Reply to Hartl and Gao: Lack of between-batch difference in the distributions of measured extracellular RNA levels

We thank Drs. Hartl and Gao for pointing out the difference in read lengths between the cancer and normal samples (1). Indeed, Illumina discontinued their 50-base pair (bp) sequencing kits after we finished sequencing the cancer samples, forcing us to switch to 75-bp sequencing kits on the normal samples. The different sequencing kits did incur small changes of sequence alignment metrics. While acknowledging the possibility that this may bias the assessment of cancer vs. normal discrimination performance of our method, we believe such a possibility is substantially ameliorated by the following considerations.

First, a recent study reported that “with the exception of 25 bp reads, there is little difference for the detection of differential expression regardless of the read length” (2). In line with this report, the absolute difference of mismatch rates (0.5% vs. 0.8%) between the 50-bp and 75-bp reads is much smaller than the typically used threshold (4%) of the mapping software (STAR). Furthermore, among the sequence alignment metrics Hartl and Gao list (1), only the rates of uniquely mapped reads directly affect the quantification of extracellular RNA (exRNA) levels.

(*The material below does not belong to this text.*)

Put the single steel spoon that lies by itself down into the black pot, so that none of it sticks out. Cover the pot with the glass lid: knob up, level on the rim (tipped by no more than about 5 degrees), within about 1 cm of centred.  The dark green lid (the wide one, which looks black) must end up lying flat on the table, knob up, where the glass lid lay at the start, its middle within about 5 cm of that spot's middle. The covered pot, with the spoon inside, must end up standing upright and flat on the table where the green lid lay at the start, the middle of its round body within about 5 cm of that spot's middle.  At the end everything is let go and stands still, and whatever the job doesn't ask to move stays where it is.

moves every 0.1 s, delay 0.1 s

However, the rates of uniquely mapped sequences contributed to sample-to-sample variation in PC1, which is independent of the observed cancer–normal difference (PC2) (second row in figure 1B of ref. 1).

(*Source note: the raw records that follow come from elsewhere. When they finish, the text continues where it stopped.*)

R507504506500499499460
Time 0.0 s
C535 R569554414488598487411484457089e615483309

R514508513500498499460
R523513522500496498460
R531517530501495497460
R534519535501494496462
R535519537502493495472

Second, we cannot identify a batch difference in the distributions of the measured exRNA levels: “The distributions of TPM exhibited little difference between any 2 cancer samples or between a cancer sample and a normal sample (Fig. 4A and SI Appendix, Fig. S9). Thus, every sample contains a similar proportion of highly expressed exRNAs, regardless of the threshold for calling highly expressed exRNAs” (3). Furthermore, the pairwise differences of the normal samples in exRNA levels nearly completely overlapped with the between-batch pairwise differences (Fig. 1). Taken together, read length is unlikely to affect the quantification of exRNAs or bias our cancer–normal comparison, which was completely based on exRNA quantification.

Fig. 1.

Genome-wide comparisons of exRNA levels within and between the 2 batches. Pairwise difference is measured by 1-correlation. (A–C) Scatter plots of log2-transformed transcripts per million (TPMs) of all genes between 2 normal samples (A), a cancer (x axis) and a normal sample (y axis) (B), and 2 cancer samples (C). (D–F) Histograms of pairwise Pearson correlation coefficients (PCCs) between every pair of normal samples (D), every cancer–normal pair (E), and every pair of cancer samples (F), based on the log2-transformed TPMs of all genes.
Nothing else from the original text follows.